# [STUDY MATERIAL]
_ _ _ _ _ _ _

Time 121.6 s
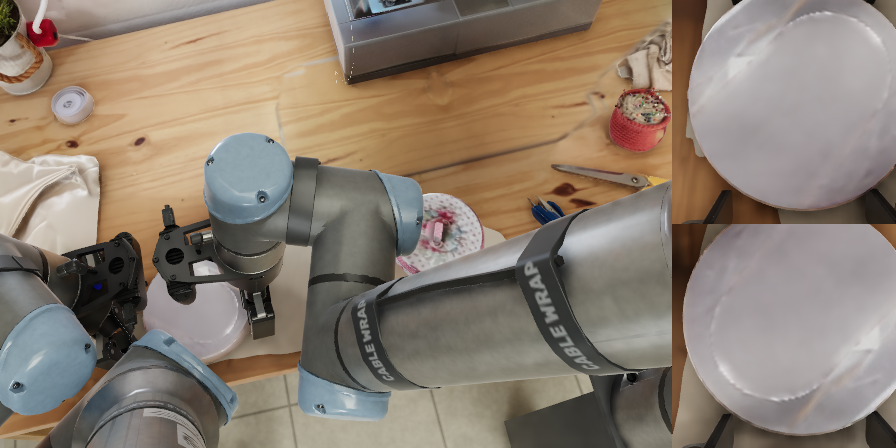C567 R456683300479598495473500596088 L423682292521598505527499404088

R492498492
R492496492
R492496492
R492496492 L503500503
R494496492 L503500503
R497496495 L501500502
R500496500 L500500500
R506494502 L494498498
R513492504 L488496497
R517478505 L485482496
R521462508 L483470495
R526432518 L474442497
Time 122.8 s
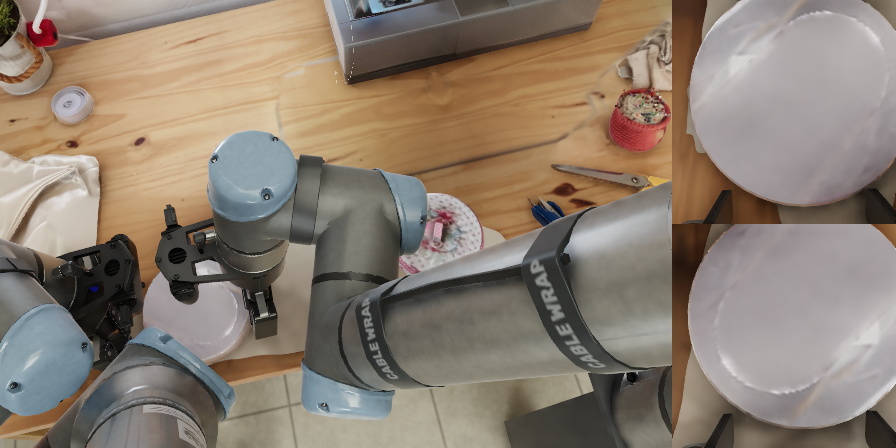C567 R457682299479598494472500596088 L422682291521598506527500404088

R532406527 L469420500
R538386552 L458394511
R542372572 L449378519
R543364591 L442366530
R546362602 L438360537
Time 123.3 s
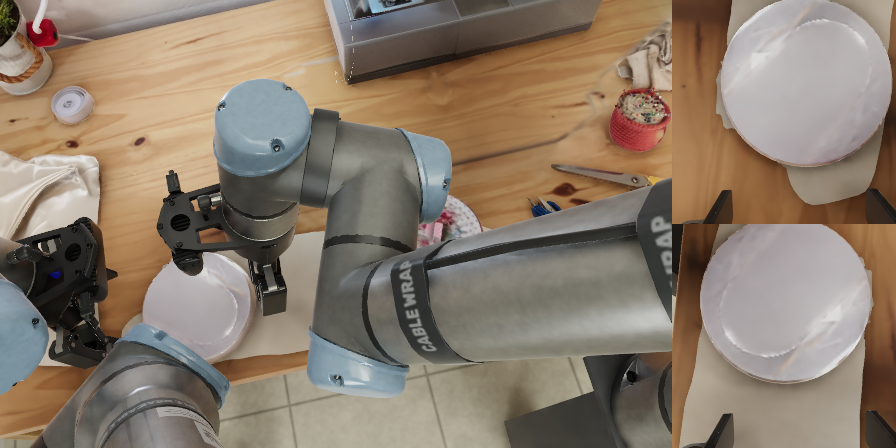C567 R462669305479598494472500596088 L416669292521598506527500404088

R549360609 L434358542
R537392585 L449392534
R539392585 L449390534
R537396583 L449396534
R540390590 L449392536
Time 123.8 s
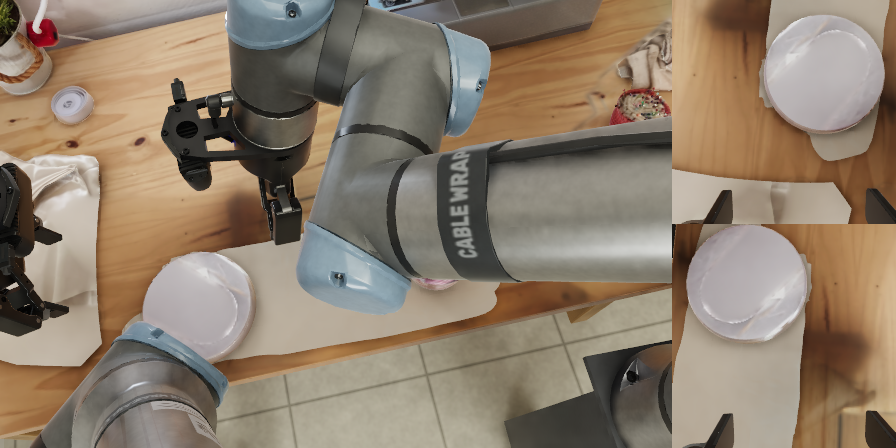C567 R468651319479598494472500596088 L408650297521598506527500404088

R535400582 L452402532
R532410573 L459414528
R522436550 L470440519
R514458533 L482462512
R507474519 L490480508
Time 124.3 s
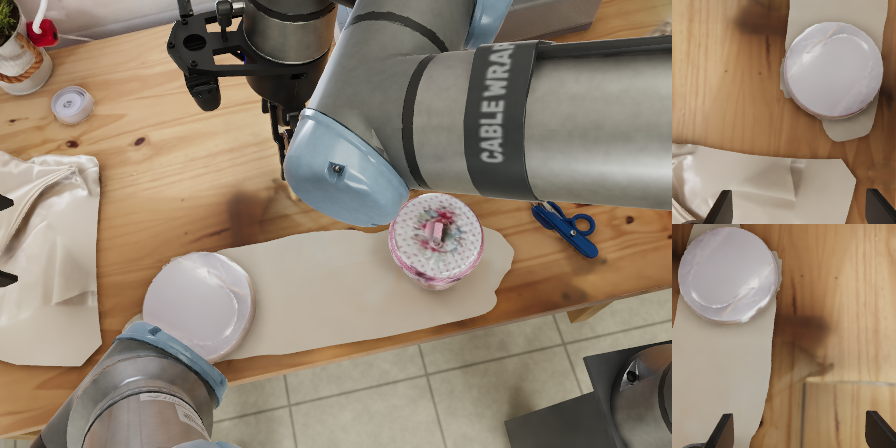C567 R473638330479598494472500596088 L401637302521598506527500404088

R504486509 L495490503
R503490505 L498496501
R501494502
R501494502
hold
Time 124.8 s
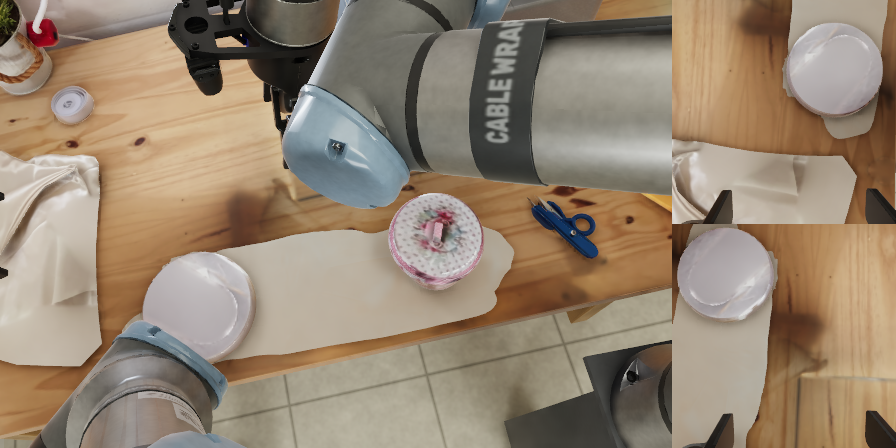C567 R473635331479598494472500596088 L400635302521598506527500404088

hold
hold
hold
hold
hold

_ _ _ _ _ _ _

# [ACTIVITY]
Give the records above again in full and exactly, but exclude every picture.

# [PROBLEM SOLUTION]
Time 121.6 s
C567 R456683300479598495473500596088 L423682292521598505527499404088

R492498492
R492496492
R492496492
R492496492 L503500503
R494496492 L503500503
R497496495 L501500502
R500496500 L500500500
R506494502 L494498498
R513492504 L488496497
R517478505 L485482496
R521462508 L483470495
R526432518 L474442497
Time 122.8 s
C567 R457682299479598494472500596088 L422682291521598506527500404088

R532406527 L469420500
R538386552 L458394511
R542372572 L449378519
R543364591 L442366530
R546362602 L438360537
Time 123.3 s
C567 R462669305479598494472500596088 L416669292521598506527500404088

R549360609 L434358542
R537392585 L449392534
R539392585 L449390534
R537396583 L449396534
R540390590 L449392536
Time 123.8 s
C567 R468651319479598494472500596088 L408650297521598506527500404088

R535400582 L452402532
R532410573 L459414528
R522436550 L470440519
R514458533 L482462512
R507474519 L490480508
Time 124.3 s
C567 R473638330479598494472500596088 L401637302521598506527500404088

R504486509 L495490503
R503490505 L498496501
R501494502
R501494502
hold
Time 124.8 s
C567 R473635331479598494472500596088 L400635302521598506527500404088

hold
hold
hold
hold
hold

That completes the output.